Unless you can rephrase your argument as something testable, it's philosophy and thereby not relevant.


> This is a philosophical argument, therefore dismissible by science.

The claim I just made - that dismissing philosophy on empirical grounds is self-refuting because it relies on the philosophical position of empiricism - is not “dismissible by science” - there is no experiment or observation capable of proving or disproving that claim.

Also, the assumption you seem to be making - that all genuine knowledge comes from empirical science - can be countered with the argument that mathematical theorems (e.g. those of Gödel) are true and can he known to be true, but they are not known or knowable by means of empirical science

> Unless you can rephrase your argument as something testable, it's philosophy and thereby not relevant.

What you just said is not testable, hence by its own terms is philosophy and thereby not relevant - it condemns itself as irrelevant


You're missing the point - your claim of "hypothesis has to be testable otherwise can be dismissed" is itself philosophical (philosophy of science). You're claiming that your claim can be dismissed.

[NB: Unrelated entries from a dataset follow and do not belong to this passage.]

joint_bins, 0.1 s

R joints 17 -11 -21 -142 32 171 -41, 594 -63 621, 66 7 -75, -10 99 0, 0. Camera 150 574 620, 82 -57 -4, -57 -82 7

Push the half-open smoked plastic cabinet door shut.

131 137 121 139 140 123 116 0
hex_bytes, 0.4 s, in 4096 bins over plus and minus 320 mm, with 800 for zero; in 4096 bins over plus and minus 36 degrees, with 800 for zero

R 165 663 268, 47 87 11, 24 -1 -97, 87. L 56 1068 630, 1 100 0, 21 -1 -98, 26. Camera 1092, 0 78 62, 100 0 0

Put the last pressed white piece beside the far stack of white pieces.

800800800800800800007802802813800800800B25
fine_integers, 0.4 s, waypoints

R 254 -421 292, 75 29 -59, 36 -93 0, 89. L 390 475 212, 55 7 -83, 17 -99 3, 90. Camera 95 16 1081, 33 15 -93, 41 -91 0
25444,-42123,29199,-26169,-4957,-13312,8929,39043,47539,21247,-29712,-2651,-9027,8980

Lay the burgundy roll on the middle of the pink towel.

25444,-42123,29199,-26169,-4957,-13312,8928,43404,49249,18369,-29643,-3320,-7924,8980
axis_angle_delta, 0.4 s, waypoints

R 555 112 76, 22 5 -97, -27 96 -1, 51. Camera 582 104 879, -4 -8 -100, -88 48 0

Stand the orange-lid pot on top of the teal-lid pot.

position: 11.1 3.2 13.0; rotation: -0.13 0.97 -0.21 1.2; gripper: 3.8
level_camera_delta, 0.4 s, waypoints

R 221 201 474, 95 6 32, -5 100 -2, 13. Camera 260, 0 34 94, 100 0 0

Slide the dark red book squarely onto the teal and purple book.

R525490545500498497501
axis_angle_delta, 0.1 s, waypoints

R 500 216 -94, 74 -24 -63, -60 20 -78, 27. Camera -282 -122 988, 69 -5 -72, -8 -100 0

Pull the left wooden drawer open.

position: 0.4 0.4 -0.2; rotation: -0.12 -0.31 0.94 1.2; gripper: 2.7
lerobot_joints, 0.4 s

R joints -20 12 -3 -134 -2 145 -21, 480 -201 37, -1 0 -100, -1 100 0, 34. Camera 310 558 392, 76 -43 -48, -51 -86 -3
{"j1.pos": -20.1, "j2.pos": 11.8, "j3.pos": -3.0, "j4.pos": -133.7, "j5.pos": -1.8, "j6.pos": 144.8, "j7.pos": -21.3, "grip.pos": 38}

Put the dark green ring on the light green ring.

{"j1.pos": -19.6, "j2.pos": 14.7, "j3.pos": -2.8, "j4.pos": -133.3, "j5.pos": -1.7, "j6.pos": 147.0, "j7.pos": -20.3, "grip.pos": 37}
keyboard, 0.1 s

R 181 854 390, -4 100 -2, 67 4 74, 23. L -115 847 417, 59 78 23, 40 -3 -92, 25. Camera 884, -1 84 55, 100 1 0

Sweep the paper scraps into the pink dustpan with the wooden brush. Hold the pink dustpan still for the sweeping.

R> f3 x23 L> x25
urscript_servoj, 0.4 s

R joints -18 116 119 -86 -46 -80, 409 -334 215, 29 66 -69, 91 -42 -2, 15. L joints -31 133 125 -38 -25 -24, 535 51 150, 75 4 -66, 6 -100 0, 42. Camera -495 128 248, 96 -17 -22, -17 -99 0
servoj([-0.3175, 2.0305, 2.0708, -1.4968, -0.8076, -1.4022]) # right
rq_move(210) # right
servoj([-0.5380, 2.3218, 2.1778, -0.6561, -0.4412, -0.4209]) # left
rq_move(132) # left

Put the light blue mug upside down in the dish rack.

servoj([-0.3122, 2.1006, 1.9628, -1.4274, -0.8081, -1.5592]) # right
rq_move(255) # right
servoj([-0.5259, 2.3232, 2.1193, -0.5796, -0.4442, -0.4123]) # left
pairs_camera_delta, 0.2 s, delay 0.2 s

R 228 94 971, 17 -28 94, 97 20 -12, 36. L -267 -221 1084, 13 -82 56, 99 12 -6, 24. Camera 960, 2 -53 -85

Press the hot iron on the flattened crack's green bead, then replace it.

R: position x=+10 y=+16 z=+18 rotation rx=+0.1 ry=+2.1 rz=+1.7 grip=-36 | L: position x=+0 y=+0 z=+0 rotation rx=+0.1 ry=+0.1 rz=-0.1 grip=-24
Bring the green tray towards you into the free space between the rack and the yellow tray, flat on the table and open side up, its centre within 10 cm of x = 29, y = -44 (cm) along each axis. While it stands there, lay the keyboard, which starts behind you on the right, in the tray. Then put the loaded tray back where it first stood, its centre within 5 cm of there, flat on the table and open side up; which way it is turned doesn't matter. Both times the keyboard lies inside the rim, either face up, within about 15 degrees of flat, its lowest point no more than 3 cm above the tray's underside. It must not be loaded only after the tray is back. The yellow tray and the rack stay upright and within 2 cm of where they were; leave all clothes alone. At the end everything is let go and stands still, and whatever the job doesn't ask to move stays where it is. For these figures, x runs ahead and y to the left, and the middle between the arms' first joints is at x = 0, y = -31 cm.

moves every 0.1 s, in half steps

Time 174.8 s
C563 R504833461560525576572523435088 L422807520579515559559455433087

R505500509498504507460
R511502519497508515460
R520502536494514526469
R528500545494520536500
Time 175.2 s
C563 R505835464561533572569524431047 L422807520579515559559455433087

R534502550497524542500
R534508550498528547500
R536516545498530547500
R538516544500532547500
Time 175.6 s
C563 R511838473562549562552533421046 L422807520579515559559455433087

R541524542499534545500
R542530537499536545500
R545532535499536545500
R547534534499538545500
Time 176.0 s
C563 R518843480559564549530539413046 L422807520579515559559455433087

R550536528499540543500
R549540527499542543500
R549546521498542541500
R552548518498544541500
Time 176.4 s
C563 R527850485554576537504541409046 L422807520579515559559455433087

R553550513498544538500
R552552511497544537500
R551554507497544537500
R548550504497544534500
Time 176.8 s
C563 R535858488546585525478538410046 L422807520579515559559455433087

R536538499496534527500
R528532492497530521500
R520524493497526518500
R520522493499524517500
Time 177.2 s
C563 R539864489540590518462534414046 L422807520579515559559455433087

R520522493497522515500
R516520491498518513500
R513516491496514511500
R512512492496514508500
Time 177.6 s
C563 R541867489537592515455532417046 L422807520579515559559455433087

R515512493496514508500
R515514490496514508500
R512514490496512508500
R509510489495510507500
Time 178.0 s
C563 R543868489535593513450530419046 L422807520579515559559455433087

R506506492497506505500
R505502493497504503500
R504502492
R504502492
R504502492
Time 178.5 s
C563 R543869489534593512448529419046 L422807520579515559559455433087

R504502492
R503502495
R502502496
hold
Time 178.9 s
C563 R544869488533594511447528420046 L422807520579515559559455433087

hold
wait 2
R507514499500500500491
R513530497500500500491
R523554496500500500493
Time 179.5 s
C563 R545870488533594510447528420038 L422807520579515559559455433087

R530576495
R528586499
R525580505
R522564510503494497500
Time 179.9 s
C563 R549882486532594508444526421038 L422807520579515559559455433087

There's no contradiction. Philosophy is something everybody does after a beer. No point in pretentding that it's a relevant profession for hundreds of years already.


Philosophy can be safely ignored until you start making philosophical mistakes.


There's no such thing as philosophical mistake because there's no correct philosophy.


There is such a thing as a philosophical mistake – almost everyone agrees that logical positivism was a failure, despite the fact that there was a period in the 1950s when it was all the rage in philosophy departments in the English-speaking world.

There are still a few philosophers who will try to raise logical positivism from the dead – but even they'll all acknowledge that in its classic formulation it doesn't work, so any attempt to do so will require significant revisions.

Philosophers may never agree on who is right, but sometimes they can reach a consensus on who is wrong.